El polvo tapiza las aceras agrietadas de una localidad abandonada en el tiempo. Hojas marchitas se levantan de la superficie en una danza arrítmica con el viento, cuyo silbido es el único sonido perceptible que interrumpe un silencio sepulcral. Mientras un inesperado y posiblemente imaginario ciclista atraviesa el empedrado de la avenida que desemboca a la plaza principal, en las calles aledañas sólo quedan las casas de adobe y sus ventanas con barrotes oxidados, el eco de la campana parroquial al caer la tarde y el zumbido de las moscas alrededor de un perro que camina cansado hacia ningún lugar. No queda nadie. Donde antes caminaron hombres y mujeres en el tránsito cotidiano de una apaciguada vida provincial, hoy sus huellas han sido borradas por la ausencia, desde el primer momento en el que, desamparados y abandonados a su propia suerte, se vieron forzados a migrar.
Desde hace ya varias décadas, el éxodo masivo de mexicanos que toman rumbo hacia Estados Unidos en busca de mayores ingresos y una mejor calidad de vida ha ocasionado que en muchas localidades del país se presenten alarmantes descensos en el número de pobladores. El realismo mágico de Rulfo cobra vida en sitios como Tuxtuac, Zacatecas, donde la escuela primaria tuvo que ser clausurada por el ausentismo y los cuatro niños que quedaban fueron obligados a trasladarse a otro pueblo cercano para continuar con sus estudios. El espíritu de Comala se replica también en Tacoaleche, hogar donde apenas ocho familias zacatecanas siguen viviendo en paupérrimas condiciones de escasez de servicios públicos básicos, como el suministro de electricidad, gas y agua potable.
Entre abril del 2014 y mayo del 2017, la población mexicana residente en los Estados Unidos se incrementó a un ritmo del 1.7 por ciento anual en promedio, lo que se traduce en cerca de 12 millones de compatriotas migrantes. Si bien las tasas de retorno han alcanzado cifras récord —debido a las crisis económicas y a la falta de oportunidades, también en territorio estadounidense—, quienes regresan a sus pueblos originarios son los menos.

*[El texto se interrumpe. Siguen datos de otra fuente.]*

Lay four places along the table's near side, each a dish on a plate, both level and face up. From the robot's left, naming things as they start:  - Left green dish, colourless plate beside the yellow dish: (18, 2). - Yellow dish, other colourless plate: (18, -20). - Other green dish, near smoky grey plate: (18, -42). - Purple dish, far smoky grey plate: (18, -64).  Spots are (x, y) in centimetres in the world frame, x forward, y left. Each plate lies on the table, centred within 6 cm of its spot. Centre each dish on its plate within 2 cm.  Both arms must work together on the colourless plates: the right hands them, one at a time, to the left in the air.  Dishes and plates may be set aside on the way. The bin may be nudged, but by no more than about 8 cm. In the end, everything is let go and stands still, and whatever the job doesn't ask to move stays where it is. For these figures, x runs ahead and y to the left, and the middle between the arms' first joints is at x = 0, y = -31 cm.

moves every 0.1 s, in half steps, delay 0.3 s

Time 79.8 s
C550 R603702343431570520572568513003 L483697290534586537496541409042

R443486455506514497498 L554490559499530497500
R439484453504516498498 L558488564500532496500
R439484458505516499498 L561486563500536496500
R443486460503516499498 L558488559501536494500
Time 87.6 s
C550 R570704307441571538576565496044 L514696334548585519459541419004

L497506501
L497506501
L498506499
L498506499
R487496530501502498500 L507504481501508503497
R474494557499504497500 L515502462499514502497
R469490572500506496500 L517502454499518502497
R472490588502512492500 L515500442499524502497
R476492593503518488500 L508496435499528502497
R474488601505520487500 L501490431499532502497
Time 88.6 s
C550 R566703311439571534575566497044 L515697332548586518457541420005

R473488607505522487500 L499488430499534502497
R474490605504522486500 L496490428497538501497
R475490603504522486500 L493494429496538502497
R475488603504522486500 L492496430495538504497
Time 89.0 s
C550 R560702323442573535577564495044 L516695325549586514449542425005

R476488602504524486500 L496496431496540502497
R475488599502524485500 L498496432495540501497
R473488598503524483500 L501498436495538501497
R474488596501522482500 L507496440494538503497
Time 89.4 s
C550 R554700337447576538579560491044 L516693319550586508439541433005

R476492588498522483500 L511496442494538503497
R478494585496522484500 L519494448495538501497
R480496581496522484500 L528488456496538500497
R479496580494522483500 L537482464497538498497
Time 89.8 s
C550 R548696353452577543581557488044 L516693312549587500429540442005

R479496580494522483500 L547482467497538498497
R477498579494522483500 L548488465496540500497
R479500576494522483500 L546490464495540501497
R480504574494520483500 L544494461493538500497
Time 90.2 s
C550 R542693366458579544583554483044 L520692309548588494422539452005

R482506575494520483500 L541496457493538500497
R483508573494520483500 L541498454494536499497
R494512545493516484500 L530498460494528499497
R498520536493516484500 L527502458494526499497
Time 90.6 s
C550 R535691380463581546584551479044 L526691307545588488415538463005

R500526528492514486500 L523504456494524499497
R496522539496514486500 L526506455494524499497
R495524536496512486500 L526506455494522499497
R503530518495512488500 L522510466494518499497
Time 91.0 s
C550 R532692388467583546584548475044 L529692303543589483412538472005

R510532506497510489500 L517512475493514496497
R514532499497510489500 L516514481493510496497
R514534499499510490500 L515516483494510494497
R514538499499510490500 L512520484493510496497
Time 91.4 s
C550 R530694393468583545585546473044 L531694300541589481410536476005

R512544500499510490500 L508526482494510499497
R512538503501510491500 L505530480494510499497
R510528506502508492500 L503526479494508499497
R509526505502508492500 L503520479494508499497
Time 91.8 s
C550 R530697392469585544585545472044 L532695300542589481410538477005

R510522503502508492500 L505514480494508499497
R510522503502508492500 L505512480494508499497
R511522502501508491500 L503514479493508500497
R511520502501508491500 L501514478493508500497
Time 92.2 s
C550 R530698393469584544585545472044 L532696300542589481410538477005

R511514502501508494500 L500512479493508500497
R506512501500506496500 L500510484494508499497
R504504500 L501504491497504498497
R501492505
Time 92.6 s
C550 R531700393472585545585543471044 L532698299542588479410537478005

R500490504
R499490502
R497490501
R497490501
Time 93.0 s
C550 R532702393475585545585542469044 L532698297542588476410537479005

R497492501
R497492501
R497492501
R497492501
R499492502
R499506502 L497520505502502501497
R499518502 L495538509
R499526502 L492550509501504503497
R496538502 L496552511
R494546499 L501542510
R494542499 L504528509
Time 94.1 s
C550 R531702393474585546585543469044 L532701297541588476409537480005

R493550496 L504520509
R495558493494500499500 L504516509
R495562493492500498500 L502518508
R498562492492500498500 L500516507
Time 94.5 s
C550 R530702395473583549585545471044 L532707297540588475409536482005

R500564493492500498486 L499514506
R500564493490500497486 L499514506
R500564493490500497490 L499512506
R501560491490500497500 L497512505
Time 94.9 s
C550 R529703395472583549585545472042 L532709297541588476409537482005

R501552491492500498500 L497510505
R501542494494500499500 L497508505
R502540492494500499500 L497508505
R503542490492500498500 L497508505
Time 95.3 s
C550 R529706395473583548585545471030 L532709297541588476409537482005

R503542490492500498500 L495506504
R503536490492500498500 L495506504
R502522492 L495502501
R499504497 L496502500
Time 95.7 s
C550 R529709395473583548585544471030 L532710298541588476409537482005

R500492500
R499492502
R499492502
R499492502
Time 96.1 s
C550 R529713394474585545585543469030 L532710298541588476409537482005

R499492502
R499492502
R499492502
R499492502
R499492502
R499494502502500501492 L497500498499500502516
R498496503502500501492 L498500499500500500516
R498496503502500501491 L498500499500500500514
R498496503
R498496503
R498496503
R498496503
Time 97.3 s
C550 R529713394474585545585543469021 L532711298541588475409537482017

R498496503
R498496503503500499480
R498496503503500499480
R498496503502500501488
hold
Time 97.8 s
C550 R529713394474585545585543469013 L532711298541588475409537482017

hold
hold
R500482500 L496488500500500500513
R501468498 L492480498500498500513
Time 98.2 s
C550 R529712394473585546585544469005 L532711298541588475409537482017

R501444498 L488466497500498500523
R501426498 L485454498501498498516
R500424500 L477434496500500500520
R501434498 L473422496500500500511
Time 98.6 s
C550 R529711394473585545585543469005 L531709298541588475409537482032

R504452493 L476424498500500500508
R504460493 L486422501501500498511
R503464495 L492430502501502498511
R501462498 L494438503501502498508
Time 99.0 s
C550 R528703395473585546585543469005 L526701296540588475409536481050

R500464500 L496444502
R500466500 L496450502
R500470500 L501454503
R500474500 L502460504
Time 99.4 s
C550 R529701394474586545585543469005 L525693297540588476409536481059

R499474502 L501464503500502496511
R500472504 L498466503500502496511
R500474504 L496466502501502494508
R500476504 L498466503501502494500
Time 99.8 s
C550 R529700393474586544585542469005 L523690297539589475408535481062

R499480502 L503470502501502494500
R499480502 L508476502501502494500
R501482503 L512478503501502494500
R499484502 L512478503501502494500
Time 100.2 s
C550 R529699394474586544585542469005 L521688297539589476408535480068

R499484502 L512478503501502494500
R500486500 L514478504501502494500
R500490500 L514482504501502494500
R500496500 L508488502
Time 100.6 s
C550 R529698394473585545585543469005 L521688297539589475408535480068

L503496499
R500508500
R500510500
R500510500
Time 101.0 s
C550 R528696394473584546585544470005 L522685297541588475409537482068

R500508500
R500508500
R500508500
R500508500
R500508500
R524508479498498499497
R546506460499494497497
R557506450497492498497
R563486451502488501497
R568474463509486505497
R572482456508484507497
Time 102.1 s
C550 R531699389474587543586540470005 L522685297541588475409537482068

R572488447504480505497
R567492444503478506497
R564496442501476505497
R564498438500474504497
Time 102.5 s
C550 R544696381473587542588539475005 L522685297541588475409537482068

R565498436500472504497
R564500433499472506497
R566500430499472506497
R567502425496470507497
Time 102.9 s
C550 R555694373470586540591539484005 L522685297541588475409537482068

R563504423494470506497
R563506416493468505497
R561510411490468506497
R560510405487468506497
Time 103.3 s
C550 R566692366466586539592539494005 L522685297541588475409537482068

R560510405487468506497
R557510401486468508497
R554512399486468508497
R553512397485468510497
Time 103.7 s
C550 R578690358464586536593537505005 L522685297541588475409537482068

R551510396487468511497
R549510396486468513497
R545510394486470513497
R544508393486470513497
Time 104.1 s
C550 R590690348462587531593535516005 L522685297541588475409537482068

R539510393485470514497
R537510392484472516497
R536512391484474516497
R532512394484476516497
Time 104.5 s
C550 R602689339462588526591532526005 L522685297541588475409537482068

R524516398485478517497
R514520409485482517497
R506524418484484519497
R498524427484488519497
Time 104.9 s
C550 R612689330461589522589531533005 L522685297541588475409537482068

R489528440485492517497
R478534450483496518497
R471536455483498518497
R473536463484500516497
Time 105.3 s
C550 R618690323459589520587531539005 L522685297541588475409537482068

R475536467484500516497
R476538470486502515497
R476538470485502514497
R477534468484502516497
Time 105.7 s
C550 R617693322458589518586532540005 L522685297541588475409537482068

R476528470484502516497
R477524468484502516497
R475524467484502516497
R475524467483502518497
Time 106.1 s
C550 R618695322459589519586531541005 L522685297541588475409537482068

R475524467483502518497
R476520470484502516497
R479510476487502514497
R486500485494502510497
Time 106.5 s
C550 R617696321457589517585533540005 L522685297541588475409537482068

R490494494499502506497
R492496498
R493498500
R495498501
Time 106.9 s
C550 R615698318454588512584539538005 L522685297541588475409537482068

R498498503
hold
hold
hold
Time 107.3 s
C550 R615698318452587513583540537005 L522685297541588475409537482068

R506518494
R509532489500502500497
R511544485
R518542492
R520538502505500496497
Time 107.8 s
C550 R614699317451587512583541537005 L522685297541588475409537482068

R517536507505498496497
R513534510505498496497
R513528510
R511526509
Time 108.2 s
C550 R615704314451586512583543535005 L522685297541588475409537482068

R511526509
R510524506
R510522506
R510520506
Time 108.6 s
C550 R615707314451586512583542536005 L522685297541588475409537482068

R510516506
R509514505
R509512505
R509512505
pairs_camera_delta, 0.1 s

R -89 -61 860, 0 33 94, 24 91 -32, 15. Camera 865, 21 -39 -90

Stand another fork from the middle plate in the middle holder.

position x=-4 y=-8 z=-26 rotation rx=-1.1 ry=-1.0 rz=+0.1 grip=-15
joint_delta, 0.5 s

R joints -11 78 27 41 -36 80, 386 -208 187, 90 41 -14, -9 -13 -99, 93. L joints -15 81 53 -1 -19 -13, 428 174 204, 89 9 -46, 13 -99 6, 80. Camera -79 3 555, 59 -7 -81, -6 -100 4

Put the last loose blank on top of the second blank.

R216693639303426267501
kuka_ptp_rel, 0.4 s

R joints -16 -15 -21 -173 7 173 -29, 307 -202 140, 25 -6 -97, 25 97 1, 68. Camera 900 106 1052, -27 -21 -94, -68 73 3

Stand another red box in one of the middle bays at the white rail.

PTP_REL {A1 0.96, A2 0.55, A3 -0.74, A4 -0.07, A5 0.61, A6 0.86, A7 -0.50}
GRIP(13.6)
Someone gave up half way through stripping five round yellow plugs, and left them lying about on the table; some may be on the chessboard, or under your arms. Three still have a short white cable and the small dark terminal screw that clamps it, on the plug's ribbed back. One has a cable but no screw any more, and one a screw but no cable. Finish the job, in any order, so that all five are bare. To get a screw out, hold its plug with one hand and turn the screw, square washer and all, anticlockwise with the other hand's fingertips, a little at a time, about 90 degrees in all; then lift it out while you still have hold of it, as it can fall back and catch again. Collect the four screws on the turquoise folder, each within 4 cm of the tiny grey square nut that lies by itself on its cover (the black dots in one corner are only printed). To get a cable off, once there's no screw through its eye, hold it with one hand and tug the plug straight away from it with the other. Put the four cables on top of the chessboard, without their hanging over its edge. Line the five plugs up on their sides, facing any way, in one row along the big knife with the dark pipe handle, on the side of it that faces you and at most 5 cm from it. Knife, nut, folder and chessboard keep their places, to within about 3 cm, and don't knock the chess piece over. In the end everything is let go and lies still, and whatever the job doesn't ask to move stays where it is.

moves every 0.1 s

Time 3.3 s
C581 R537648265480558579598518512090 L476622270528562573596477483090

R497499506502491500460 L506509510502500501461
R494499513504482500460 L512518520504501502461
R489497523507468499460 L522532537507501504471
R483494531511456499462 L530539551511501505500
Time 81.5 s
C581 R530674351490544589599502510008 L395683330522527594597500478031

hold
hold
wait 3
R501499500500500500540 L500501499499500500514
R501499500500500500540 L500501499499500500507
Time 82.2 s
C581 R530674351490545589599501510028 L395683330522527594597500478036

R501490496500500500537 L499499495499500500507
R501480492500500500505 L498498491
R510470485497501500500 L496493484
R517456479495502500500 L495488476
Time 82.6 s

Las capitales y las grandes ciudades de la república crecen como yerba indomable y en la provincia los pequeños pueblos desaparecen paulatinamente de los mapas. Tal y como lo hizo Juan Preciado, quienes permanecen en estas localidades deambulan desesperados, entre la memoria de un pretérito lejano y la incertidumbre de un futuro inexistente.